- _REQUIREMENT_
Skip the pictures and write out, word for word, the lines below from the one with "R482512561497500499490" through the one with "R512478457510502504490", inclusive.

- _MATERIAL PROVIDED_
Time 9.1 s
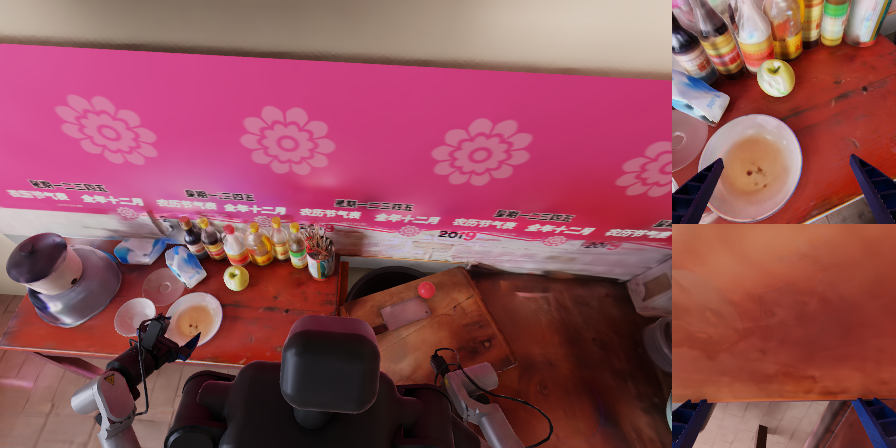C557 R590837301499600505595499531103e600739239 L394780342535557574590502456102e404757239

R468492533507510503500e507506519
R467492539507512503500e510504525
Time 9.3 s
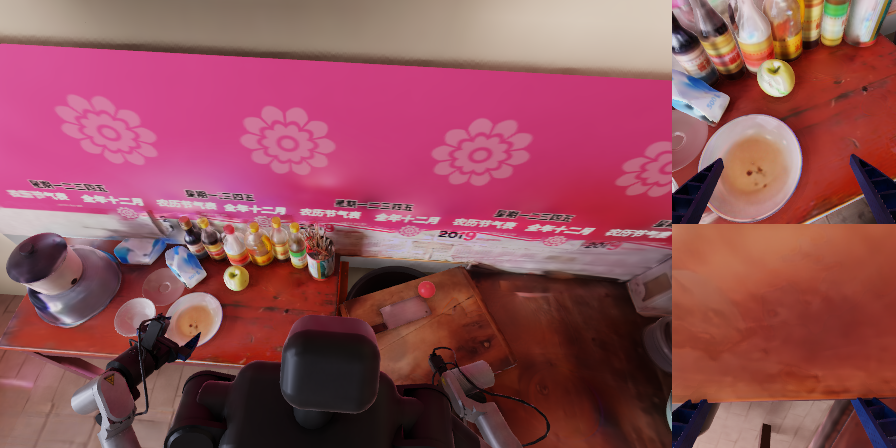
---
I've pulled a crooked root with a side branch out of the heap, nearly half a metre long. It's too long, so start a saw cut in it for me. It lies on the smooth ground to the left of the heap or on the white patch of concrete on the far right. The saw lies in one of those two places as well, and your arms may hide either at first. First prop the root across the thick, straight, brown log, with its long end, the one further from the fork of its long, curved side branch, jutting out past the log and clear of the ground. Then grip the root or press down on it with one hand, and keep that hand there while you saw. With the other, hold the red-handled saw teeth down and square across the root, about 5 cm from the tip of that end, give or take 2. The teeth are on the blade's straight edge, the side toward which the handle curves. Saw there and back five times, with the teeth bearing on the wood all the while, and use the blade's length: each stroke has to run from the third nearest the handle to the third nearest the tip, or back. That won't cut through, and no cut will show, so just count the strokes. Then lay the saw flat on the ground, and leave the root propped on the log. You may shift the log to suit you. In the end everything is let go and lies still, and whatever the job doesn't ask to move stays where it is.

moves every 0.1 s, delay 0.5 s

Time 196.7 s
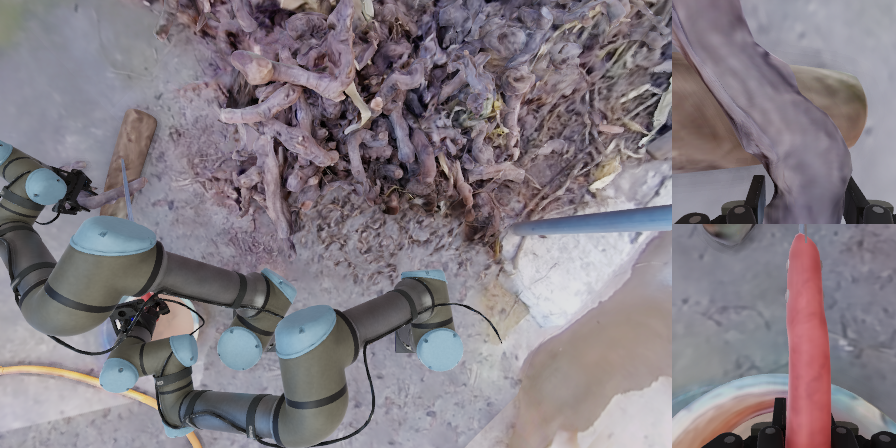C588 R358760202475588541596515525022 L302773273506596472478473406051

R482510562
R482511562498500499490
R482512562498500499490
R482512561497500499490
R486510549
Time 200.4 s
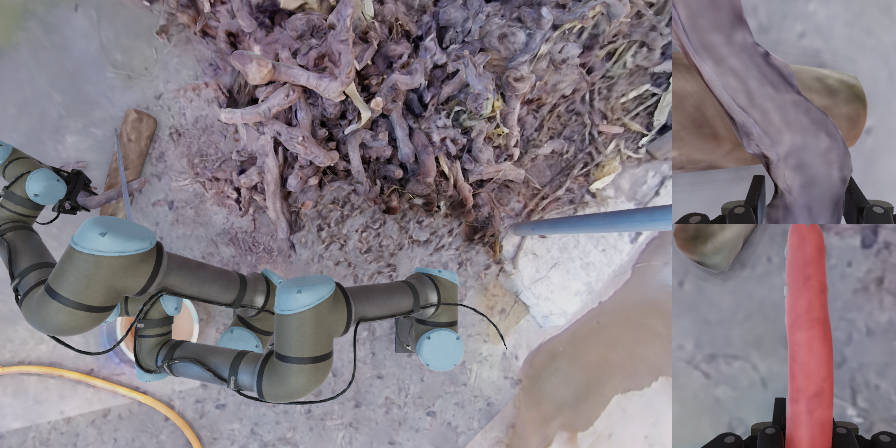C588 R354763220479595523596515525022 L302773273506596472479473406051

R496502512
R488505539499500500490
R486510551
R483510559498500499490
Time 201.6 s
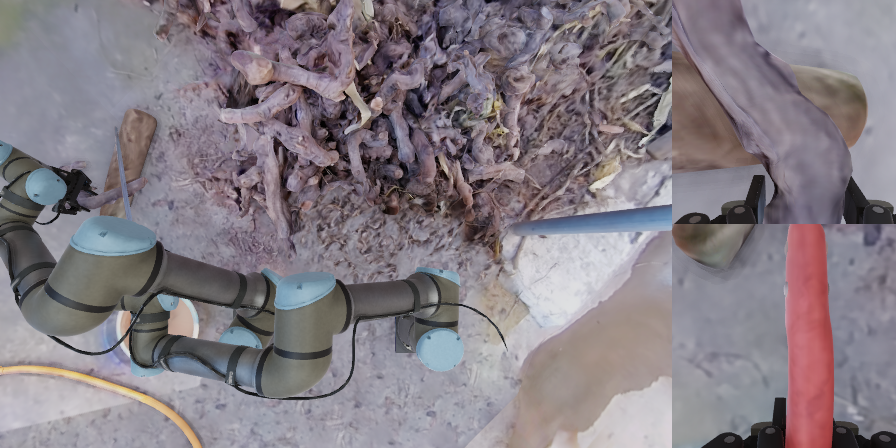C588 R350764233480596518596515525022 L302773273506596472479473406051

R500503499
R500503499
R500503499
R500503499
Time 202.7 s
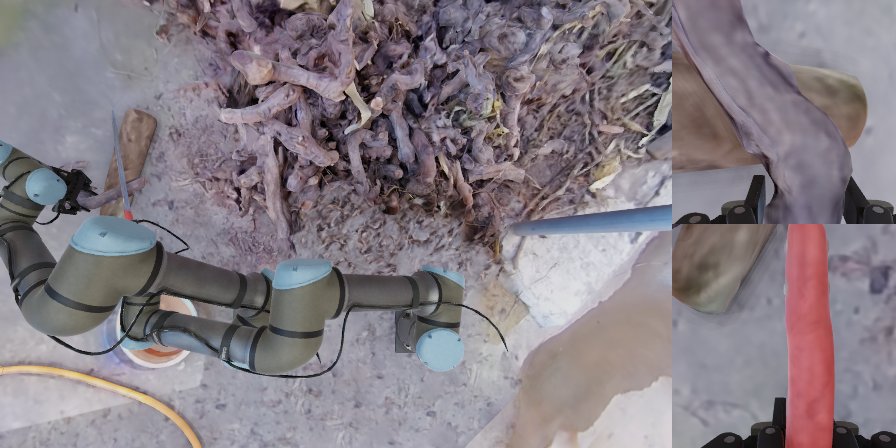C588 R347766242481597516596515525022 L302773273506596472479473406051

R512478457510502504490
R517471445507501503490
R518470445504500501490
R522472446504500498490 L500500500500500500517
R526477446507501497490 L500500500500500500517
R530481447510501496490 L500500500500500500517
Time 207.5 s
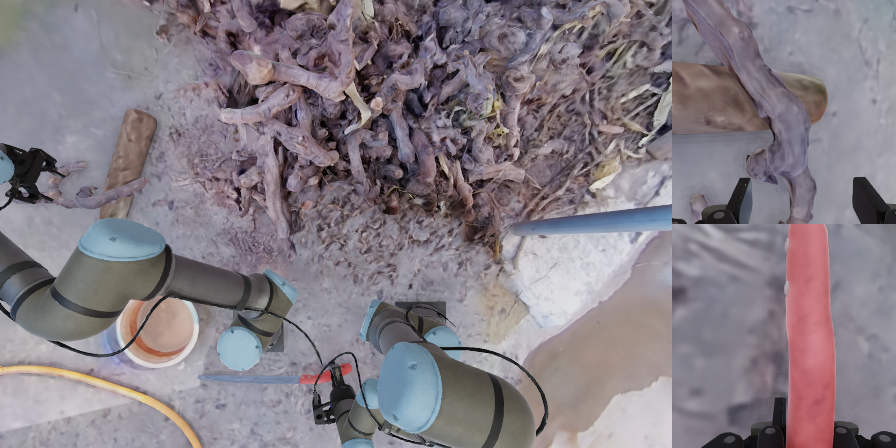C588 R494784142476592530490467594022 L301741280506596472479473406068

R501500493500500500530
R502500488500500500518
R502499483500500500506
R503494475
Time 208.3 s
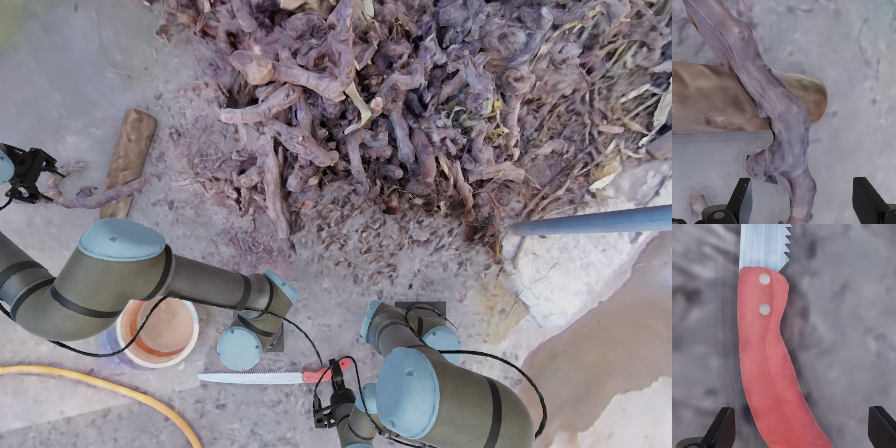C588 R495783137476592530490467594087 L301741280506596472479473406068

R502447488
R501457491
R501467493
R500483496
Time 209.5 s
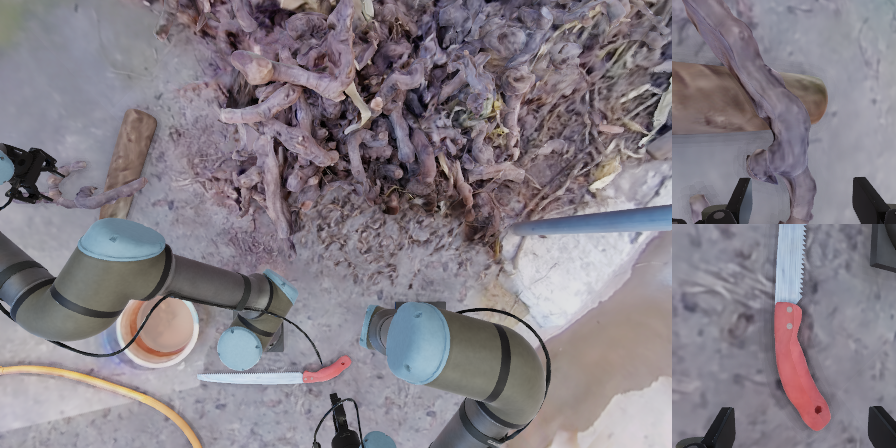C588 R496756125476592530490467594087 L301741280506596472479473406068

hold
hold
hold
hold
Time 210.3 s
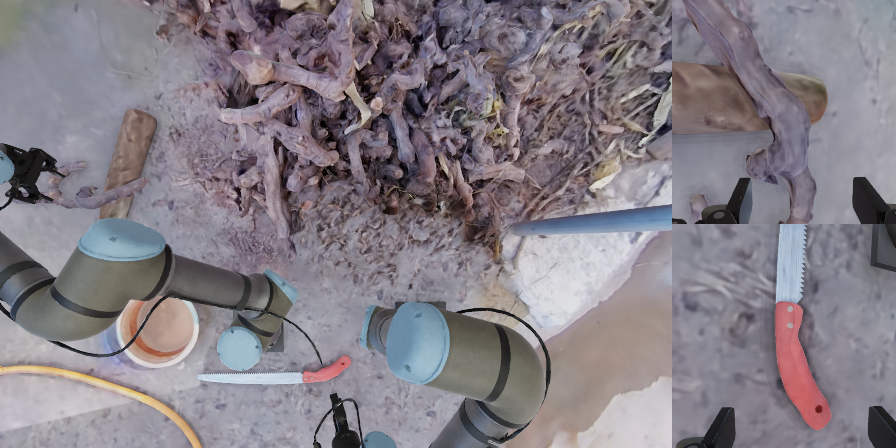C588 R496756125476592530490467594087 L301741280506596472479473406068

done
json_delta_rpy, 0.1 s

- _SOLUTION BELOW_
R482512561497500499490
R486510549
Time 200.4 s
C588 R354763220479595523596515525022 L302773273506596472479473406051

R496502512
R488505539499500500490
R486510551
R483510559498500499490
Time 201.6 s
C588 R350764233480596518596515525022 L302773273506596472479473406051

R500503499
R500503499
R500503499
R500503499
Time 202.7 s
C588 R347766242481597516596515525022 L302773273506596472479473406051

R512478457510502504490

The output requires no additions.